Interestingly, it's among the largest of companies that women are better represented -- the AICD found women accounted for 35.2% of board positions in Australia's 20 biggest public companies.

“We should recognise the commitment of community and business leaders to achieve this milestone and applaud Australia’s top 100 listed companies for leading the way and surpassing 30 per cent,” Armour said.

Nicola Wakefield Evans, chair of the 30% Club which advocates for the target, said in a statement the achievement couldn't have been made without efforts from senior chairs, investors, fund managers and other advocates on the issue.

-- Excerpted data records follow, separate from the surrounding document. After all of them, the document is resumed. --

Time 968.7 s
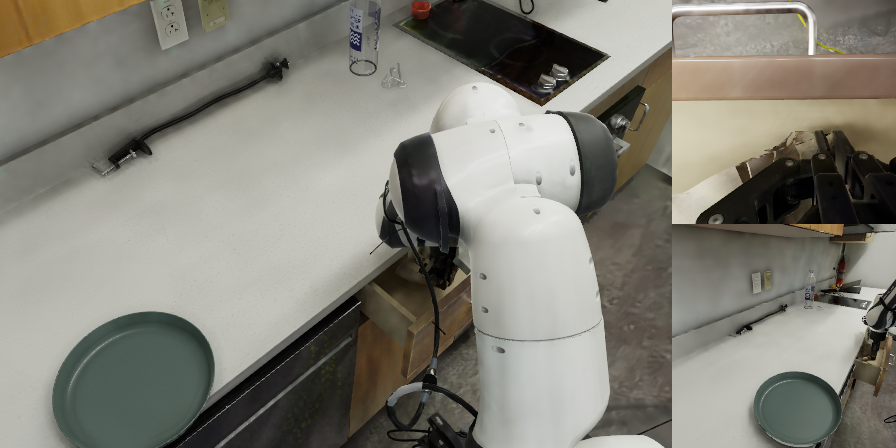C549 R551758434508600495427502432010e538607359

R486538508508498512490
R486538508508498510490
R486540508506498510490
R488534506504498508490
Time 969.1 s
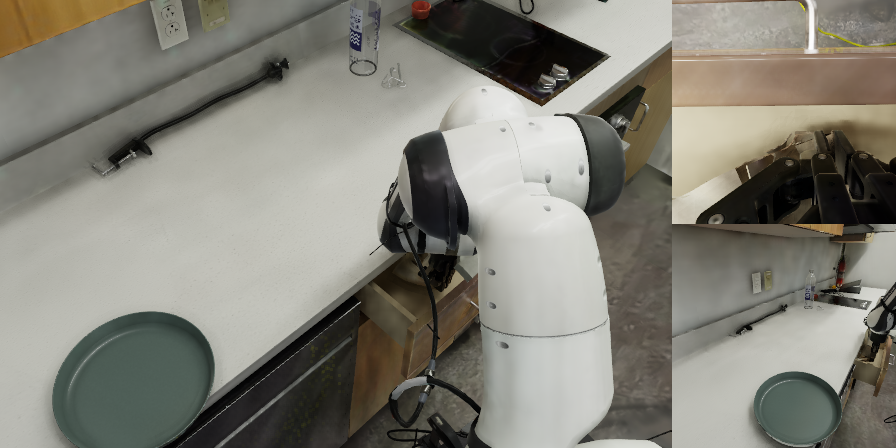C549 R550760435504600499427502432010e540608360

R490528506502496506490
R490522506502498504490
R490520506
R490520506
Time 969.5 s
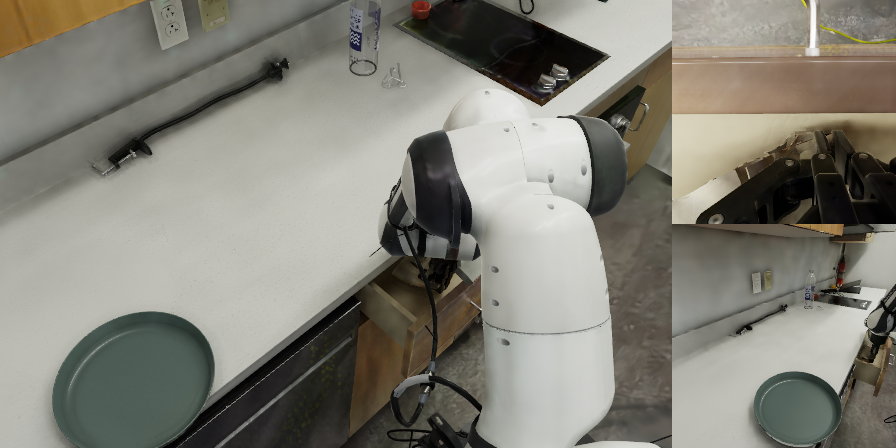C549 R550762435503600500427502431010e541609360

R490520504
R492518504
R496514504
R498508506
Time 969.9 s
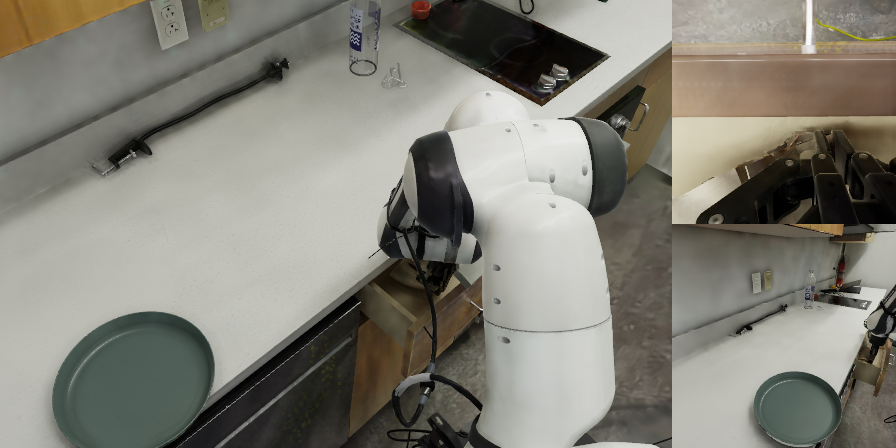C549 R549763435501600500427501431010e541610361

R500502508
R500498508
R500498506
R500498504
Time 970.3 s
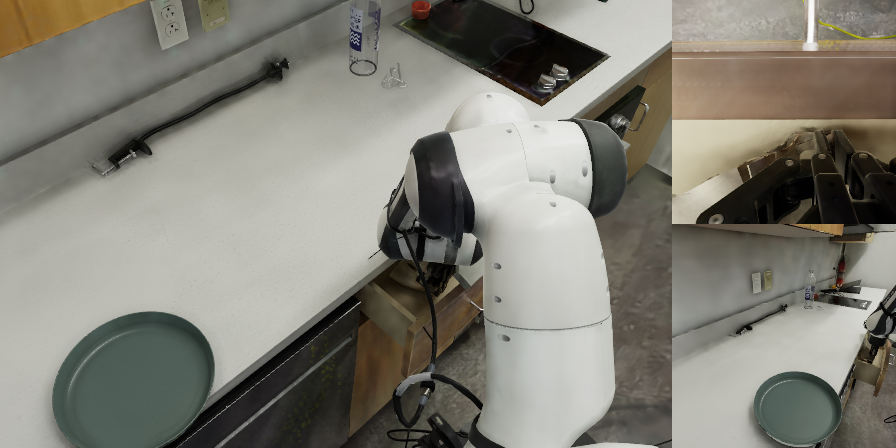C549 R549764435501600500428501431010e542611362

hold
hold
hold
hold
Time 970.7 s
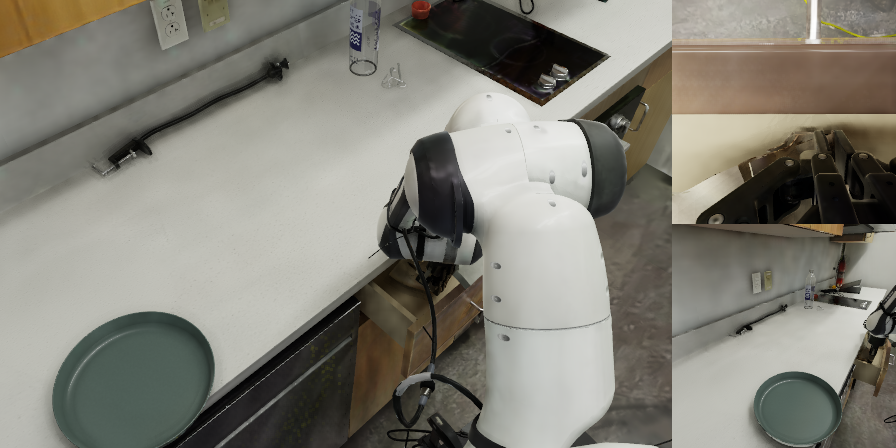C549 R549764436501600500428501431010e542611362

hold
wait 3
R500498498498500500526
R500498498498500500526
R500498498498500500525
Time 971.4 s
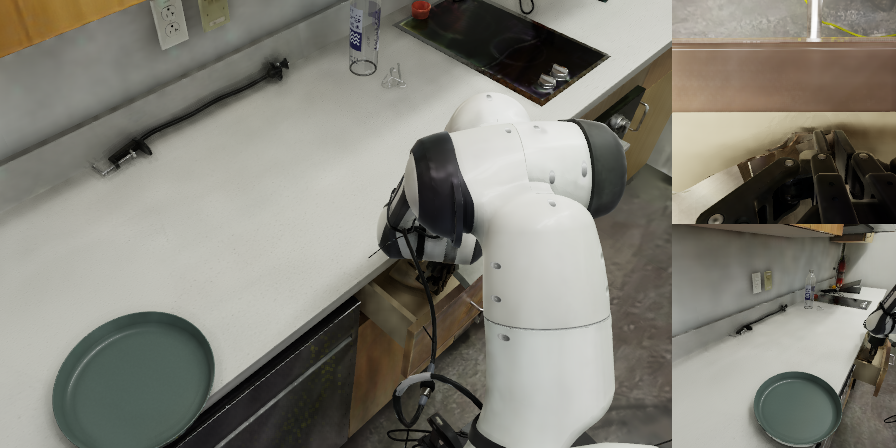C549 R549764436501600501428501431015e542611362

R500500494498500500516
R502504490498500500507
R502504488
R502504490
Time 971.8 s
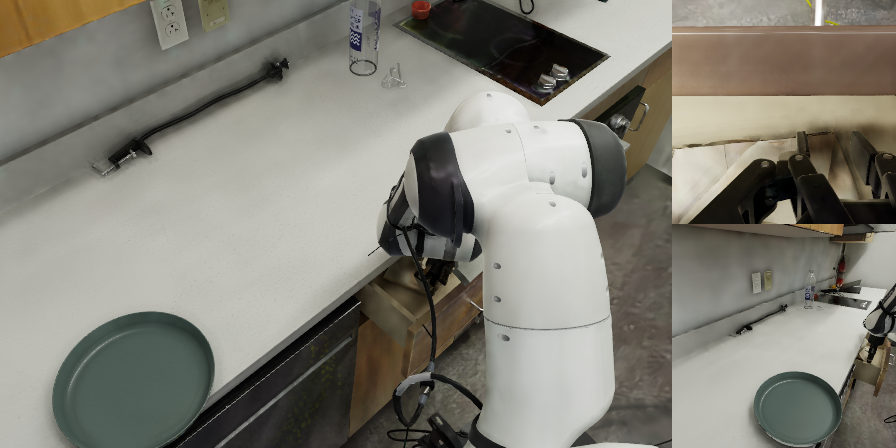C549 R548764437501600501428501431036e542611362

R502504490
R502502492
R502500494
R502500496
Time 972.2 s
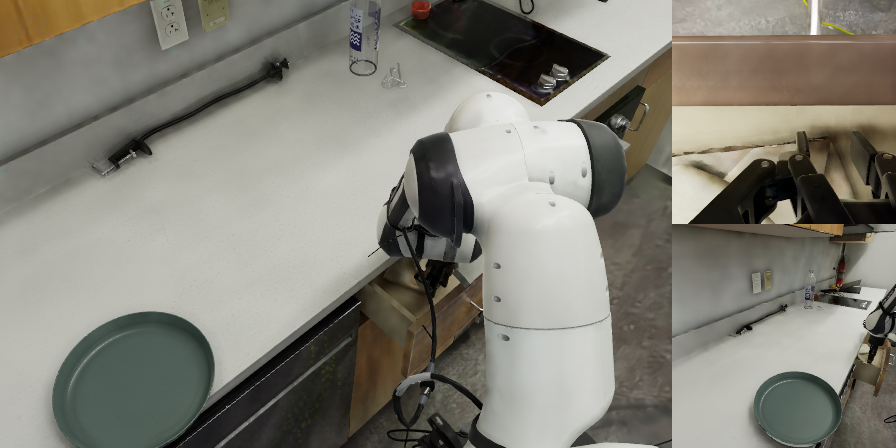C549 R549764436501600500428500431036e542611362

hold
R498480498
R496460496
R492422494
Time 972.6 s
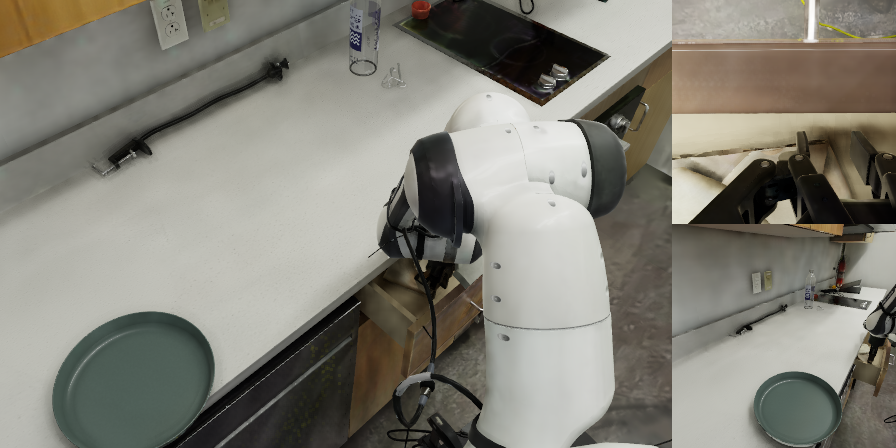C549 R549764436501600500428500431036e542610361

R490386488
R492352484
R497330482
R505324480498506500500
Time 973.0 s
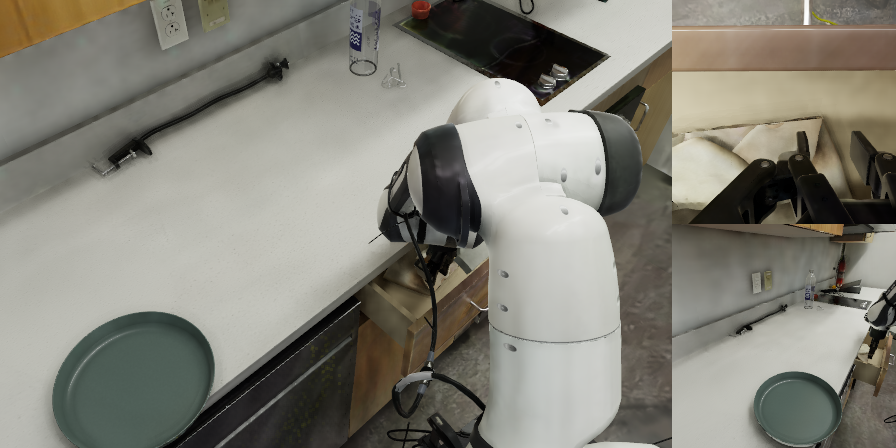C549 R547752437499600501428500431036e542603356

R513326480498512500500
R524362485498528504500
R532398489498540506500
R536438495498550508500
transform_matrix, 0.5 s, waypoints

“While this is significant step in our journey, it’s important to remember that 30% is the floor, not the ceiling – so while we applaud the ongoing hard work of each board that is addressing gender diversity, we will ensure there is continued pressure on those who don’t, to continue increasing the number of female directors,” Evans said.

Armour said the challenge now is to maintain momentum. "Smaller listed companies need to demonstrate they are also committed to the benefits of gender diversity,” he said.

Despite the landmark, there are still seven companies in the ASX 200 that don't have any women on their boards as of November 30.

These include TPG Telecom Limited, HUB24 Limited (Ruth Stringer is set to join the board in 2020), NRW Holdings Limited, Pro Medicus Limited, New Hope Corporation Limited, Silver Lake Resources Limited and Speedcast International Limited.

In the March quarter of 2018, more women where appointed in boardrooms than men in ASX200 companies. It was the first time more women were appointed than men since the AICD started tracking appointment rates in 2009.

The AICD's latest report comes after the World Economic Forum released its Global Gender Gap Report 2020, which looks at the progress 153 countries have made toward gender parity. In the report, Australia slipped five spots to rank 44th globally.